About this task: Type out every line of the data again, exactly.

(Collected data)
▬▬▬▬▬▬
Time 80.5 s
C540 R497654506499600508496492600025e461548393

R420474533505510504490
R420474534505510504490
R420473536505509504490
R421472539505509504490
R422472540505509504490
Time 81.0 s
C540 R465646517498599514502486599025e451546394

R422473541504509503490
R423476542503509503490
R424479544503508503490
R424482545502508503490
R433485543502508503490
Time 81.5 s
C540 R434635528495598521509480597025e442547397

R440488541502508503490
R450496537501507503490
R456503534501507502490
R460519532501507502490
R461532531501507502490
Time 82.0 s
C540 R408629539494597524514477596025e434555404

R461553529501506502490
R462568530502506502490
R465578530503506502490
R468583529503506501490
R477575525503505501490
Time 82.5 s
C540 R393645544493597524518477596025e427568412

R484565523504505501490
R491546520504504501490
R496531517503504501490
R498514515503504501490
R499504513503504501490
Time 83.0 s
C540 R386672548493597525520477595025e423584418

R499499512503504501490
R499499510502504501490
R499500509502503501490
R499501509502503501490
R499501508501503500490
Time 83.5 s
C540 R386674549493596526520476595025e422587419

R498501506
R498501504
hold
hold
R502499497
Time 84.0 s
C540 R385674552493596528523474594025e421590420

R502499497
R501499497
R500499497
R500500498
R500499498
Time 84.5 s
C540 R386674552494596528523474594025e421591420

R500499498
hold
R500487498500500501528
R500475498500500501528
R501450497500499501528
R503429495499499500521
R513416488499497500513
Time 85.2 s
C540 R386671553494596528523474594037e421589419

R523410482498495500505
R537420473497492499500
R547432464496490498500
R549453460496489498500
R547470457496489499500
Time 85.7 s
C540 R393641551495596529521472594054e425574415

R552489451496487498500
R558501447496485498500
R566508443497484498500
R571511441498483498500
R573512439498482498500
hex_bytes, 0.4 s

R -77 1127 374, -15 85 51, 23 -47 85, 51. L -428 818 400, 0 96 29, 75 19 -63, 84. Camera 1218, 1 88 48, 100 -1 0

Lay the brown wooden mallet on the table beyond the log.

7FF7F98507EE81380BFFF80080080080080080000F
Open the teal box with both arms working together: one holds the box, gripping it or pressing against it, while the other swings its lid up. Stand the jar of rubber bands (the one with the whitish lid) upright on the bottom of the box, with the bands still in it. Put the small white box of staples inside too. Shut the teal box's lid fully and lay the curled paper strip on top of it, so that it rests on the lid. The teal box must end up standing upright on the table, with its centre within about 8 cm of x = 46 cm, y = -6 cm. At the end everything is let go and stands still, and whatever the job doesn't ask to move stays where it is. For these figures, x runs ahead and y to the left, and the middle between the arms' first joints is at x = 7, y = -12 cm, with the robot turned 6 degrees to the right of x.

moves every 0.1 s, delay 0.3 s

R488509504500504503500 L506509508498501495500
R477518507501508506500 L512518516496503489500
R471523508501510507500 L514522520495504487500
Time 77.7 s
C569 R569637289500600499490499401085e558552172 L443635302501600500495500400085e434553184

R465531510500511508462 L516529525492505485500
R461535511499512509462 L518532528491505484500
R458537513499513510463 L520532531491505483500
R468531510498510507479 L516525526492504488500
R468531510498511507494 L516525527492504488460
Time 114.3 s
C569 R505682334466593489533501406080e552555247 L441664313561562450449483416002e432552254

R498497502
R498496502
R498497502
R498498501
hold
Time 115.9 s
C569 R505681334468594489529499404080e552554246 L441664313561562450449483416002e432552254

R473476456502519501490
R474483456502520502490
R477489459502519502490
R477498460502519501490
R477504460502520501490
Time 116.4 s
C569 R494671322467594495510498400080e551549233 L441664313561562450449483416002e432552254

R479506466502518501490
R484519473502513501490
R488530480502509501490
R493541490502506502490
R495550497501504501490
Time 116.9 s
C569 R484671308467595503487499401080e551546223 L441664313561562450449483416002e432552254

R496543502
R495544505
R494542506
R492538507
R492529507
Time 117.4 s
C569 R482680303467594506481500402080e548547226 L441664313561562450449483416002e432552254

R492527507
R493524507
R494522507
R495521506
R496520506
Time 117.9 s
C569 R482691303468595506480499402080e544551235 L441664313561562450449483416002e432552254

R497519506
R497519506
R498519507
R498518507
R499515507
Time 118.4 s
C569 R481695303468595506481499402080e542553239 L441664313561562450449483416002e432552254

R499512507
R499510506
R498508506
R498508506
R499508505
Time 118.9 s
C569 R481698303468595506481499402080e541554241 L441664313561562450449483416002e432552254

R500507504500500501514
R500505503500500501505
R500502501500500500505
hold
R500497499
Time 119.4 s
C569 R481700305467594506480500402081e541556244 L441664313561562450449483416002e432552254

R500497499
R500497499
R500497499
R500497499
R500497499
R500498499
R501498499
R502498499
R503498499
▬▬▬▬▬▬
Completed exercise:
Time 80.5 s
C540 R497654506499600508496492600025e461548393

R420474533505510504490
R420474534505510504490
R420473536505509504490
R421472539505509504490
R422472540505509504490
Time 81.0 s
C540 R465646517498599514502486599025e451546394

R422473541504509503490
R423476542503509503490
R424479544503508503490
R424482545502508503490
R433485543502508503490
Time 81.5 s
C540 R434635528495598521509480597025e442547397

R440488541502508503490
R450496537501507503490
R456503534501507502490
R460519532501507502490
R461532531501507502490
Time 82.0 s
C540 R408629539494597524514477596025e434555404

R461553529501506502490
R462568530502506502490
R465578530503506502490
R468583529503506501490
R477575525503505501490
Time 82.5 s
C540 R393645544493597524518477596025e427568412

R484565523504505501490
R491546520504504501490
R496531517503504501490
R498514515503504501490
R499504513503504501490
Time 83.0 s
C540 R386672548493597525520477595025e423584418

R499499512503504501490
R499499510502504501490
R499500509502503501490
R499501509502503501490
R499501508501503500490
Time 83.5 s
C540 R386674549493596526520476595025e422587419

R498501506
R498501504
hold
hold
R502499497
Time 84.0 s
C540 R385674552493596528523474594025e421590420

R502499497
R501499497
R500499497
R500500498
R500499498
Time 84.5 s
C540 R386674552494596528523474594025e421591420

R500499498
hold
R500487498500500501528
R500475498500500501528
R501450497500499501528
R503429495499499500521
R513416488499497500513
Time 85.2 s
C540 R386671553494596528523474594037e421589419

R523410482498495500505
R537420473497492499500
R547432464496490498500
R549453460496489498500
R547470457496489499500
Time 85.7 s
C540 R393641551495596529521472594054e425574415

R552489451496487498500
R558501447496485498500
R566508443497484498500
R571511441498483498500
R573512439498482498500
hex_bytes, 0.4 s

R -77 1127 374, -15 85 51, 23 -47 85, 51. L -428 818 400, 0 96 29, 75 19 -63, 84. Camera 1218, 1 88 48, 100 -1 0

Lay the brown wooden mallet on the table beyond the log.

7FF7F98507EE81380BFFF80080080080080080000F
Open the teal box with both arms working together: one holds the box, gripping it or pressing against it, while the other swings its lid up. Stand the jar of rubber bands (the one with the whitish lid) upright on the bottom of the box, with the bands still in it. Put the small white box of staples inside too. Shut the teal box's lid fully and lay the curled paper strip on top of it, so that it rests on the lid. The teal box must end up standing upright on the table, with its centre within about 8 cm of x = 46 cm, y = -6 cm. At the end everything is let go and stands still, and whatever the job doesn't ask to move stays where it is. For these figures, x runs ahead and y to the left, and the middle between the arms' first joints is at x = 7, y = -12 cm, with the robot turned 6 degrees to the right of x.

moves every 0.1 s, delay 0.3 s

R488509504500504503500 L506509508498501495500
R477518507501508506500 L512518516496503489500
R471523508501510507500 L514522520495504487500
Time 77.7 s
C569 R569637289500600499490499401085e558552172 L443635302501600500495500400085e434553184

R465531510500511508462 L516529525492505485500
R461535511499512509462 L518532528491505484500
R458537513499513510463 L520532531491505483500
R468531510498510507479 L516525526492504488500
R468531510498511507494 L516525527492504488460
Time 114.3 s
C569 R505682334466593489533501406080e552555247 L441664313561562450449483416002e432552254

R498497502
R498496502
R498497502
R498498501
hold
Time 115.9 s
C569 R505681334468594489529499404080e552554246 L441664313561562450449483416002e432552254

R473476456502519501490
R474483456502520502490
R477489459502519502490
R477498460502519501490
R477504460502520501490
Time 116.4 s
C569 R494671322467594495510498400080e551549233 L441664313561562450449483416002e432552254

R479506466502518501490
R484519473502513501490
R488530480502509501490
R493541490502506502490
R495550497501504501490
Time 116.9 s
C569 R484671308467595503487499401080e551546223 L441664313561562450449483416002e432552254

R496543502
R495544505
R494542506
R492538507
R492529507
Time 117.4 s
C569 R482680303467594506481500402080e548547226 L441664313561562450449483416002e432552254

R492527507
R493524507
R494522507
R495521506
R496520506
Time 117.9 s
C569 R482691303468595506480499402080e544551235 L441664313561562450449483416002e432552254

R497519506
R497519506
R498519507
R498518507
R499515507
Time 118.4 s
C569 R481695303468595506481499402080e542553239 L441664313561562450449483416002e432552254

R499512507
R499510506
R498508506
R498508506
R499508505
Time 118.9 s
C569 R481698303468595506481499402080e541554241 L441664313561562450449483416002e432552254

R500507504500500501514
R500505503500500501505
R500502501500500500505
hold
R500497499
Time 119.4 s
C569 R481700305467594506480500402081e541556244 L441664313561562450449483416002e432552254

R500497499
R500497499
R500497499
R500497499
R500497499
R500498499
R501498499
R502498499
R503498499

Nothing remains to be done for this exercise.